4. Gevechten om Damansky

Sovjet grenswachten tijdens het conflict in het gebied van Damansky Island
Sovjet grenswachten tijdens het conflict in het gebied van Damansky Island

Sovjet grenswachten tijdens het conflict in het gebied van Damansky Island (TASS).

In de jaren zestig voelde een aanzienlijk sterker China zich zelfverzekerd genoeg om territoriale claims aan zijn buren voor te leggen.

In 1962 brak een oorlog met India uit over de betwiste regio Aksaychin. Van de Sovjet-Unie eisten de Chinezen de terugkeer van het kleine onbewoonde eiland Damansky (in China bekend als Zhenbao - "kostbaar") aan de rivier de Ussuri.
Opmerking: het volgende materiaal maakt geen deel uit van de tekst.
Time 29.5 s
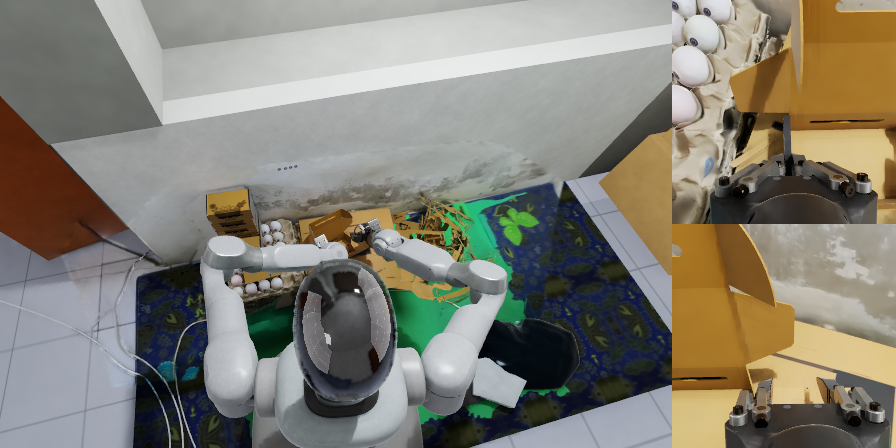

De onderhandelingen van 1964 leidden nergens toe, en tegen de algemene achtergrond van verslechterende Sovjet-Chinese betrekkingen, werd de situatie rond Damansky verslechterd. Het aantal provocaties bereikte 5 duizend per jaar: de Chinezen staken uitdagend het Sovjetgebied over, maaiden en graasden vee, schreeuwend dat ze op hun eigen land waren. De grenswachters moesten ze letterlijk terugduwen.

In maart 1969 kwam het conflict in een "hete" fase. Meer dan 2500 Chinese soldaten waren betrokken bij de gevechten op het eiland, die werden tegengewerkt door ongeveer 300 grenswachten. De overwinning voor de Sovjet-zijde werd verzekerd door de betrokkenheid van BM-21 Grad meervoudige lanceringsraketsystemen.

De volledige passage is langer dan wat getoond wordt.